To analyze this effect in vivo, we used a single-strand annealing assay (SSA) to assess whether changes at the zero position of the target sequence could affect the binding of an AvrBs3 fused to a FokI nuclease domain, disturbing its activity (see Materials and methods; Arnould et al., 2007; Cermak et al., 2011; Grizot et al., 2009; Fig. 4a). The homodimeric Bs3 target sequence containing either T₀, A₀, C₀ or G₀ was inserted into an episomal plasmid to assess the preference of AvrBs3 for the nucleotide at position 0. The assay showed that AvrBs3–FokI (TALEN) was able to target its site independently of the nucleotide at position 0. Although the T₀-containing target displays the higher activity (Fig. 4b), our results suggest that T₀ substitution does not seem to exhibit a large effect in TALE binding and only the G₀ target, with the bulkiest base, displayed a marked decrease in activity, in agreement with the in vitro binding measurements, suggesting that this approach could be employed to estimate the efficiency of in vivo applications. Functional analysis in engineered TALE activating the endogenous human NTF3 gene has also shown that constructs containing repeats −1 and 0 can target DNA sequences lacking T₀ in vivo (Miller et al., 2011). Hence, our in vitro data suggest that T₀ may not play an essential role in DNA binding of the TALE AvrBs3, increasing the number of DNA sequences that could be targeted by this scaffold. A possible explanation for the prevalence of T at position zero in the natural TALE targets could be attributed to the AT-rich sequence within the promoter region rather than to selective recognition of the nucleotide at this position.

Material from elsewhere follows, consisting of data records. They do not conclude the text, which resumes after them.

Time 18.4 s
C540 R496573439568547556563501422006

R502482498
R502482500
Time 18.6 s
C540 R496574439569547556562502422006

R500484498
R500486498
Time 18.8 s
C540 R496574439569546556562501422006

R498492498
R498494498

Figure 4 (a) Principle of the yeast screening assay. A strain harbouring an expression vector encoding a TALEN is mated with a strain harbouring a reporter plasmid. The reporter plasmid bears a lacZ reporter gene interrupted by an insert containing a TALEN target site flanked by two direct repeats. Upon mating, the TALEN generates a double-strand break at the site of interest, allowing the restoration of a functional lacZ gene by SSA and enabling the generation of a blue colour in the presence of X-Gal. The colour was quantified and scored as the Afilter value, a parameter correlated to TALEN nuclease activity. (b) Nuclease activity of the AvrBs3 TALEN towards Bs3 homodimeric targets harbouring either T, A, C or G at position 0. Afilter values obtained with the four different Bs3 homodimeric targets are displayed. The dashed line indicates the experimental background level. The obtained values are the average of three independent experiments.